Allah a élevé les cieux sans piliers visibles — une image frappante de la qudra (puissance) divine. Le soleil et la lune sont soumis (musakhkhar), chacun poursuivant sa course vers un terme fixé. Ce verset invite à la certitude (yaqīn) de la rencontre avec le Seigneur.
Après le ciel, la terre : montagnes stabilisatrices (rawāsī), fleuves nourriciers, fruits en couples. Le Coran souligne que l'alternance jour-nuit est elle-même un signe — pour ceux qui réfléchissent (yatafakkarūn).
Des parcelles voisines arrosées de la même eau produisent des fruits différents : preuve de la volonté (irāda) et de la sagesse divine.
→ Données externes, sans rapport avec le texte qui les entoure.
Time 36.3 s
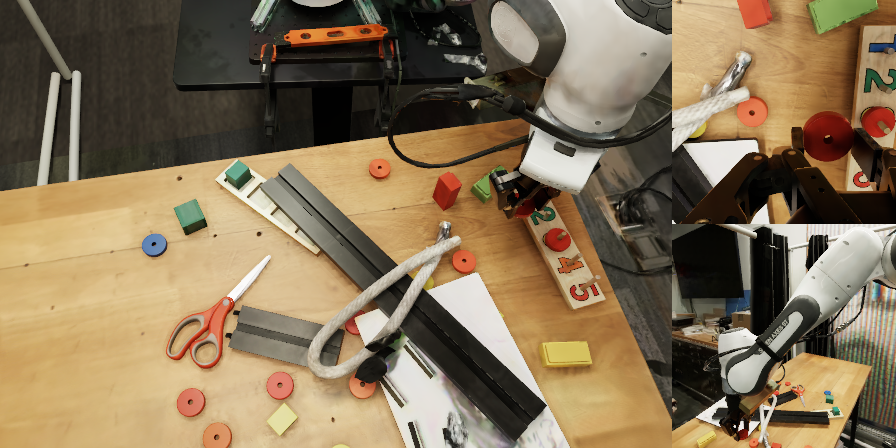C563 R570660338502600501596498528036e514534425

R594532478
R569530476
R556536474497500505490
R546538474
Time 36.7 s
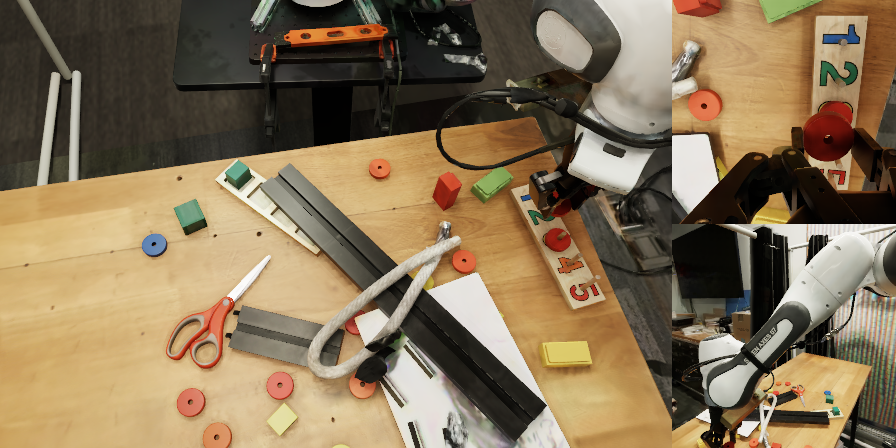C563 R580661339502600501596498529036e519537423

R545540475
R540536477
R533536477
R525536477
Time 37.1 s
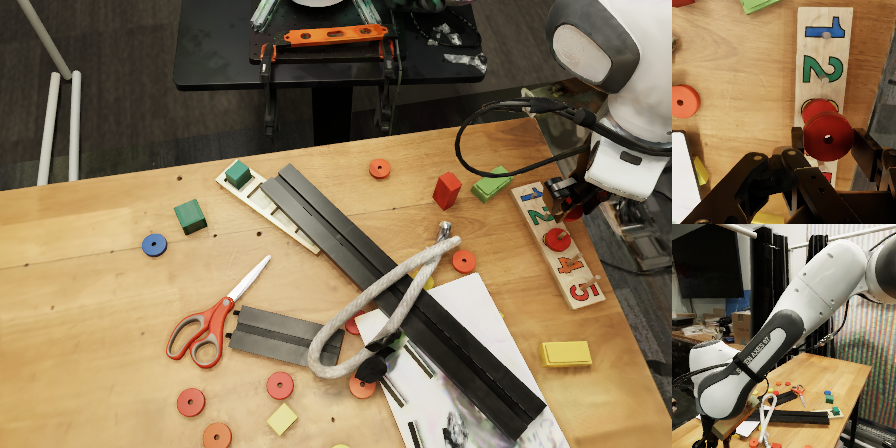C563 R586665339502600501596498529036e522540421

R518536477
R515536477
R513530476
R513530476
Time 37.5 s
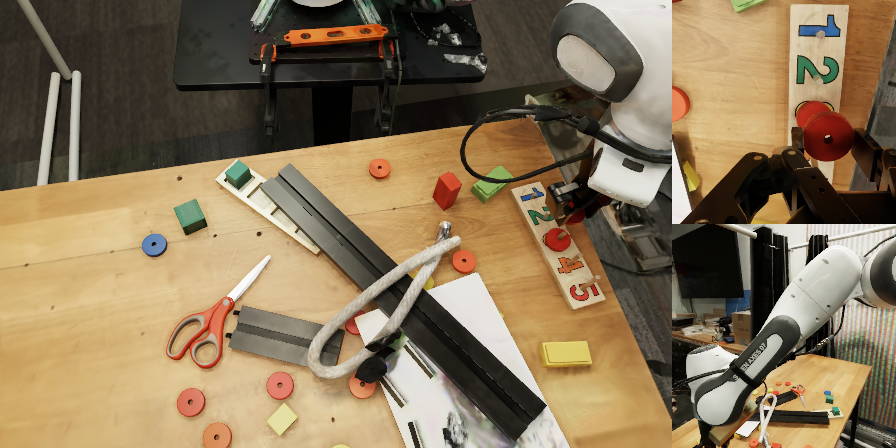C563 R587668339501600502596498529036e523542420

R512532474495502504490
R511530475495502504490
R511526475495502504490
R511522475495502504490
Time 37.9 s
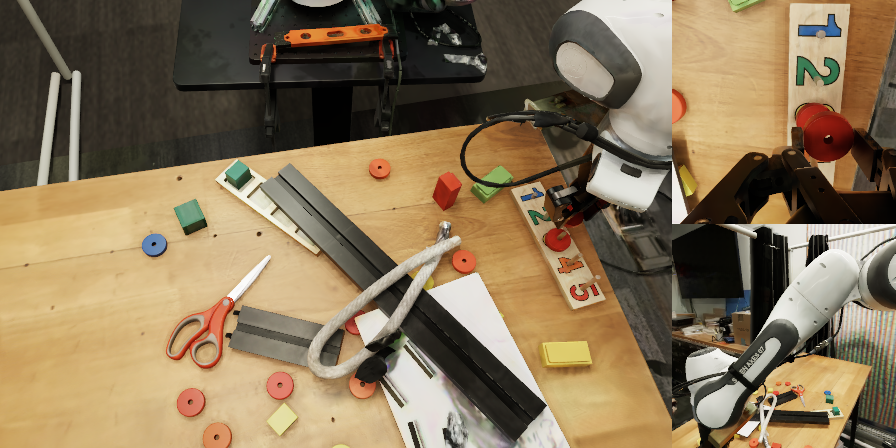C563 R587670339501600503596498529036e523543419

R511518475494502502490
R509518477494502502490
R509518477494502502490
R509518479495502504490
Ce verset s'adresse « à ceux qui raisonnent » (yaʿqilūn), complétant la triade : tafakkur (v. 3), taʿaqqul (v. 4), yaqīn (v. 2).
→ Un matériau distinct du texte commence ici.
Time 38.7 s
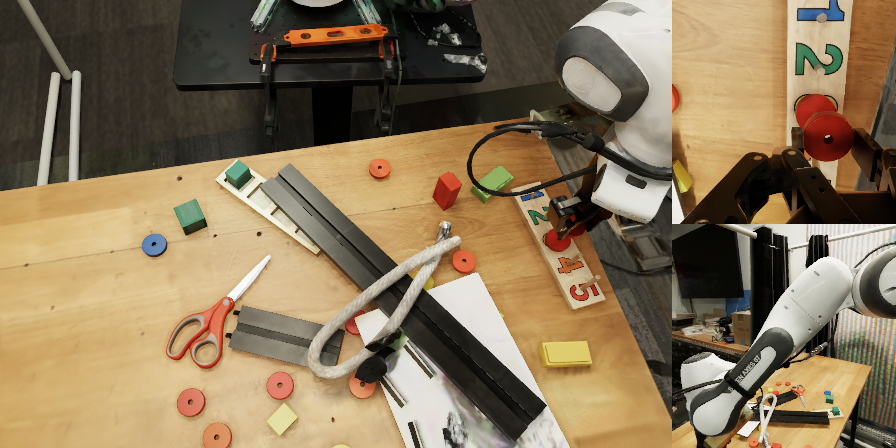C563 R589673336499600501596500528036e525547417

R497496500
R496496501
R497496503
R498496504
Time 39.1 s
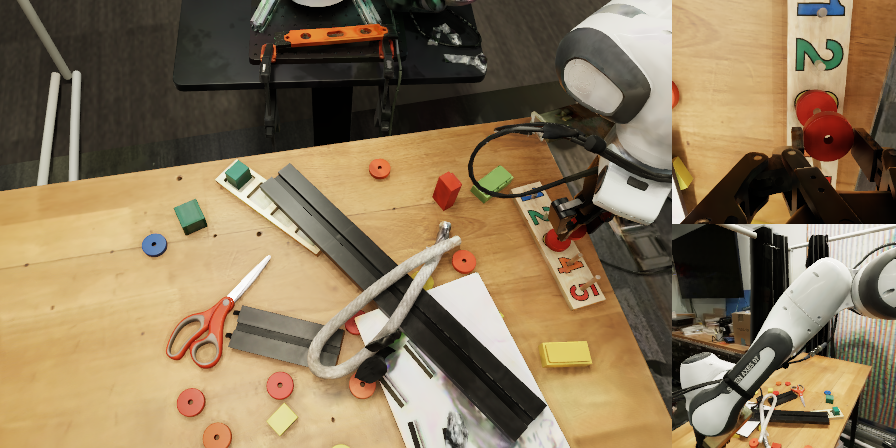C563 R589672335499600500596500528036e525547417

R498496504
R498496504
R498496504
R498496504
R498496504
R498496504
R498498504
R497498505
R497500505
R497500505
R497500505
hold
Allah interpelle le Prophète ﷺ : si quelque chose est vraiment étonnant, c'est la parole de ceux qui, voyant ces preuves cosmiques, nient la résurrection. Trois conséquences sont énumérées : kufr (mécréance), aghlāl (jougs au cou), et khulūd fī al-nār (éternité dans le Feu).
Verset à double mouvement : Allah est Pardonneur (dhū maghfira) malgré l'injustice des hommes, et en même temps sévère en châtiment (shadīd al-ʿiqāb). Ce balancement entre espoir (rajāʾ) et crainte (khawf) est caractéristique de la sourate.
Les incrédules réclament un miracle matériel. La réponse est concise : le Prophète ﷺ est un avertisseur (mundhir), et chaque peuple a son guide (hād). Le miracle est le Coran lui-même — la vraie āya est dans le Livre, pas dans le spectaculaire.
Allah connaît ce que porte chaque femelle, ce que les matrices perdent ou retiennent. Chaque chose est chez Lui selon une mesure (miqdār). Il est le Connaisseur du ghayb (invisible) et de la shahāda (visible), al-Kabīr (le Grand), al-Mutaʿāl (le Sublime).
Parole secrète ou publique, cachette nocturne ou promenade en plein jour : tout est égal devant la science divine. Ce verset prépare le terrain pour le grand principe du verset suivant.
Un des versets les plus cités du Coran : Allah ne change pas l'état d'un peuple tant qu'ils ne changent pas ce qui est en eux-mêmes. Ce principe de la sunna divine (sunnat Allāh) lie le destin collectif à la transformation intérieure. C'est à la fois un encouragement au changement positif et un avertissement contre la dégradation morale.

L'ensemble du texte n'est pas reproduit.